A Swarm of GPU Sparks

About GPU-enabled Docker Swarms

recraft@pm.me https://recraft.me (Recraft)https://github.com/recraft
2019-02-09

Can we set up a Docker Swarm cluster with nodes that can run Spark?

Yes, here is a nice write-up stepping through how to run a Docker Swarm-based cluster of Spark nodes.

Note however that this guide does not provide a GPU-enabled Docker Swarm-based cluster running Spark.

GPU-enabled Swarm

So how can we add GPU capabilities to the nodes?

Some IaaS-providers provide GPU-enabled environments. For example, using the Amazon Cloud, provision a deep learning base AMI for Ubuntu, like so:


docker-machine create --driver amazonec2 --amazonec2-ami=ami-086062166ec8340ac \
  --amazonec2-open-port 8000 --amazonec2-region eu-west-1 aws-sandbox

This host needs to be updated with nvidia-docker2 - this guide mentions the procedure here, summarized like so:


docker-machine ssh aws-sandbox
sudo apt-get -y install nvidia-docker2
docker run --runtime=nvidia --rm nvidia/cuda nvidia-smi

We then need to configure the nodes to utilize the GPU like so:


export GPU_ID=`nvidia-smi -a | grep UUID | awk '{print substr($4,0,12)}'`
sudo mkdir -p /etc/systemd/system/docker.service.d
cat <<EOF | sudo tee --append /etc/systemd/system/docker.service.d/override.conf
[Service]
ExecStart=
ExecStart=/usr/bin/dockerd -H fdd:// --default-runtime=nvidia --node-generic-resource gpu=${GPU_ID}
EOF
sudo sed -i '1iswarm-resource = "DOCKER_RESOURCE_GPU"' /etc/nvidia-container-runtime/config.toml
sudo systemctl daemon-reload
sudo systemctl start docker

More nodes can be bootstrapped and added in the same manner to the swarm.

Deploying services and stacks

On the swarm, GPU-aware tensorflow services can now be launched. A ten replica strong set of Spark worker nodes could be launched like so:


docker service create --generic-resource "gpu=1" --replicas 10 \
  --name sparkWorker <image_name> \
  "service ssh start && \
  /opt/spark/bin/spark-class org.apache.spark.deploy.worker.Worker spark://<spark_master_ip>:7077\"

It should now also be possible to define a stack to run on the swarm, using Docker Compose, by providing relevant constraints in a .yml-file similar to what is done here:


https://github.com/infsaulo/docker-spark/blob/master/docker-compose.yml
https://github.com/aocenas/spark-docker-swarm/blob/master/provision.sh

Prefer Open Science Grid over Amazon?

It may be that your local computing grid infrastructure supports running GPU-enabled Docker or Singularity containers.

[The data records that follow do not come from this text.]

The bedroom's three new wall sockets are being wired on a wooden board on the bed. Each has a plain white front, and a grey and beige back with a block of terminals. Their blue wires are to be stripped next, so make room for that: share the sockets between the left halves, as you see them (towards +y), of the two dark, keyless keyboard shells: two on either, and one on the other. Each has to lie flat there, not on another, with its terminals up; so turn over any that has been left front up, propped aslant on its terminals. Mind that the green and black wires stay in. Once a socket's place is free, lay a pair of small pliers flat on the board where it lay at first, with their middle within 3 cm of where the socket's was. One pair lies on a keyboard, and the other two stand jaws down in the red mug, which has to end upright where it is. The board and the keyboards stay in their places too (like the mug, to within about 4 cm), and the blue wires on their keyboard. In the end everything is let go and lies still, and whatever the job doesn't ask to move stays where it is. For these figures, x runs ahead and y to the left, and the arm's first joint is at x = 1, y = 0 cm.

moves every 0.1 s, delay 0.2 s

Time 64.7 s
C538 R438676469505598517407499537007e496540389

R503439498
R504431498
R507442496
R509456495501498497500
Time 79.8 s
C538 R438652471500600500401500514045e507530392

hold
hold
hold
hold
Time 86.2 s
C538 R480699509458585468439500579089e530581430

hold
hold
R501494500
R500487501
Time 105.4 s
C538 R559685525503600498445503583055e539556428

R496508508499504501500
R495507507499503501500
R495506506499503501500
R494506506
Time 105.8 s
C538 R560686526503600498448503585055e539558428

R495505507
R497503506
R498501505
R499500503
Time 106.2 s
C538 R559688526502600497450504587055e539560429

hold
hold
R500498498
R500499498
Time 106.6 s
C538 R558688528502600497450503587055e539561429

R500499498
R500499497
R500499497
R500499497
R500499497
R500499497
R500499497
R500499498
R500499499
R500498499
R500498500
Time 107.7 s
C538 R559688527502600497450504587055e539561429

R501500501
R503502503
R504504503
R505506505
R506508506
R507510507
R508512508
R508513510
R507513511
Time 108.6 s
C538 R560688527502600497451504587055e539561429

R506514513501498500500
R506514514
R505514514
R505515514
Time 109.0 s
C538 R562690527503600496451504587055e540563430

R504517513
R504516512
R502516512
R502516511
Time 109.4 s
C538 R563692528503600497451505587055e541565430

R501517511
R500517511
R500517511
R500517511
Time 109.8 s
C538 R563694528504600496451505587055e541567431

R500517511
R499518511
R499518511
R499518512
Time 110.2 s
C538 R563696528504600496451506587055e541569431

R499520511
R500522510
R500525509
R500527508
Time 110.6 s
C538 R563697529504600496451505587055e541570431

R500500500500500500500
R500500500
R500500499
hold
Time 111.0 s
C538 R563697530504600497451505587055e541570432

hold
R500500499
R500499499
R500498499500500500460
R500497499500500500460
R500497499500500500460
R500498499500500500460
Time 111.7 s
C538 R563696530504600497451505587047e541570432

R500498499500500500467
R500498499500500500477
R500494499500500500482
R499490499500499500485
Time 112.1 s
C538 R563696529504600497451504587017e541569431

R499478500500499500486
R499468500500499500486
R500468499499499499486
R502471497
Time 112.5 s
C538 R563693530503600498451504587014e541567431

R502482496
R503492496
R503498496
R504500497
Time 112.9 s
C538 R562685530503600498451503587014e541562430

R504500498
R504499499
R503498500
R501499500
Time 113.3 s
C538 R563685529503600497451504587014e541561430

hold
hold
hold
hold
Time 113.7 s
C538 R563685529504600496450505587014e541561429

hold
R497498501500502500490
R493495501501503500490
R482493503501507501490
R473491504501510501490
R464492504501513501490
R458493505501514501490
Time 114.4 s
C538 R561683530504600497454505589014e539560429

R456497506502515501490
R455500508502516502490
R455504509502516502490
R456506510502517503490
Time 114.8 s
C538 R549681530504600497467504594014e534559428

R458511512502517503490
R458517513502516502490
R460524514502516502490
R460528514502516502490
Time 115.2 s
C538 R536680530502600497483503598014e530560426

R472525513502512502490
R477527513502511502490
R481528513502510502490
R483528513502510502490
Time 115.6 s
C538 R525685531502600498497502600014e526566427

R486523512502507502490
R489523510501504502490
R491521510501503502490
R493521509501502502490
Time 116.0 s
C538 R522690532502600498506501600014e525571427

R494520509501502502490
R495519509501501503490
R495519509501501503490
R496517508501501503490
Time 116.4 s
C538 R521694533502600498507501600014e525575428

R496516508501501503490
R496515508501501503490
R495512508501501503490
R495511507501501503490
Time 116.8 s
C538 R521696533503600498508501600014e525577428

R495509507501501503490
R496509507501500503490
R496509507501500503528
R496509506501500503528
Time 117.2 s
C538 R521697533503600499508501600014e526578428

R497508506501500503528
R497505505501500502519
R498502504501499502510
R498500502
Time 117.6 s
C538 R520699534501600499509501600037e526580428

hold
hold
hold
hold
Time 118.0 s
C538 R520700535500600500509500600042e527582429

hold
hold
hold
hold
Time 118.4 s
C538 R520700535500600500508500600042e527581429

Test for example to use the image provided from Docker Hub named opensciencegrid/tensorflow-gpu with your local grid computing IaaS-provider and see how it goes.

The Open Science Grid has some information on GPU-enabled options with information on how to configure GPU images including an example of how to create custom GPU-enabled Dockerfiles, available on GitHub.